France tax developments: Key permanent establishment decision


Tax eAlerte

French version

In a decision dated December 11, 2020, the French Administrative Supreme Court overturned a Paris Court of Appeal decision dated March 1, 2018 (which had previously concluded in the absence of a PE under the France-Ireland Tax Treaty) and ruled against the  Irish subsidiary ("Irish Co") of a US group.
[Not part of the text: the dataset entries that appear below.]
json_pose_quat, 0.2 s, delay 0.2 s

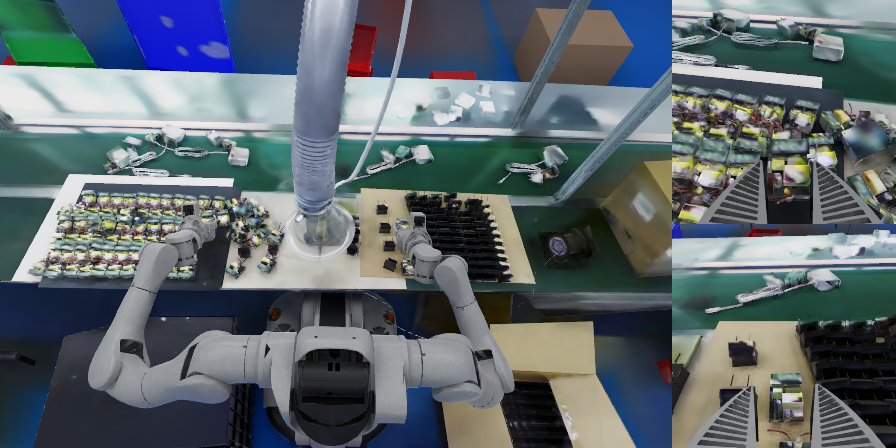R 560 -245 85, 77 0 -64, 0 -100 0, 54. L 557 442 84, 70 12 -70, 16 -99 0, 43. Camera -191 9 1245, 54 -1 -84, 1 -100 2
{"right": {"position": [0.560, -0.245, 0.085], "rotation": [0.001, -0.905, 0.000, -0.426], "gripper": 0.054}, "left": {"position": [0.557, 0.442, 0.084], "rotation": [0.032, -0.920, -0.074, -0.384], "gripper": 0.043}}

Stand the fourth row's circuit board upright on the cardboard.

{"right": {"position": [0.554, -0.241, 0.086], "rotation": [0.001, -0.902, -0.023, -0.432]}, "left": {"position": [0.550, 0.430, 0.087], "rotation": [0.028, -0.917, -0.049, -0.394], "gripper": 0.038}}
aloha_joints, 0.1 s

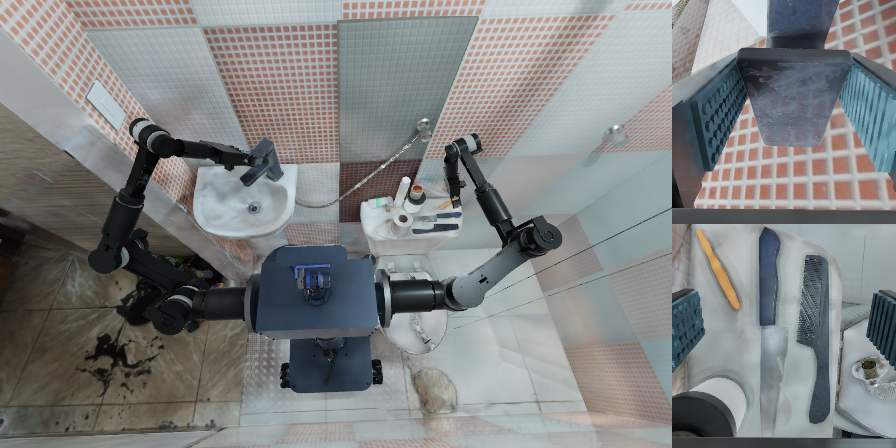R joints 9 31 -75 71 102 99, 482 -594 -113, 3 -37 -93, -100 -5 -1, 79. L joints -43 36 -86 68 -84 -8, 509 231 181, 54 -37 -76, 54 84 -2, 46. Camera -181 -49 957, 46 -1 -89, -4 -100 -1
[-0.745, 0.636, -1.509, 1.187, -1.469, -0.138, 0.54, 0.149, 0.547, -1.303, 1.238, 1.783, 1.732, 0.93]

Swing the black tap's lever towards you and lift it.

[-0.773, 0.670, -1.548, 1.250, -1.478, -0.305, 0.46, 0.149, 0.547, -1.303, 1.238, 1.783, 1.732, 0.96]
The years at stake were 2009 to 2011. It concluded that the French affiliate of the group ("French Co") should be considered as the dependent agent of Irish Co in France for PE purposes.

In Brief

Irish Co, a subsidiary of a US group. and sister company of French Co, carried out digital marketing activities in Europe mainly consisting in selling marketing affiliation, media and technology services in these markets. 

In France, French Co was remunerated by Irish Co on a cost plus 8% basis for various services including administrative and marketing activities & representation (e.g. identification, prospecting, targeting of clients on the French market, etc.).  The contracts with French clients were signed by Irish Co.

The French Administrative Supreme Court ruled that French Co should be regarded as a dependant agent in France of Irish Co, even if it did not formally conclude contracts in the name of Irish Co, since it decided on transactions that Irish Co merely and routinely approved and as such became legally binding to Irish Co.  

Importance of the decision and takeaways

  • The decision is an important reversal of prior favorable recent court cases (e.g. Google decision April 25, 2019).
  • The decision relates to the provision of the France-Ireland Tax Treaty dated March 21, 1968.  It seems to be the first time the French Administrative Supreme Court (in contradiction to well-established French Case law) used OECD comments released after the signature of an applicable tax treaty, in support of its arguments (here OCDE comments published on 01.25.2003 and 07.15.2005).  
  • The decision has corporate tax but also important VAT impacts (the Court considered that Irish Co also had a PE in France for VAT purposes).  
  • The profit allocation to the French PE was not addressed in the decision.
  • This landmark decision may likely set a trend and also lead to the unilateral application by France of an extensive interpretation of the definition of permanent establishments under Article 12 of the MLI adopted with no reservation by France. 
  • The decision being broad in its application (i.e. not limited to digital activities), MNCs with activities in France should review their operating models in light of this decision.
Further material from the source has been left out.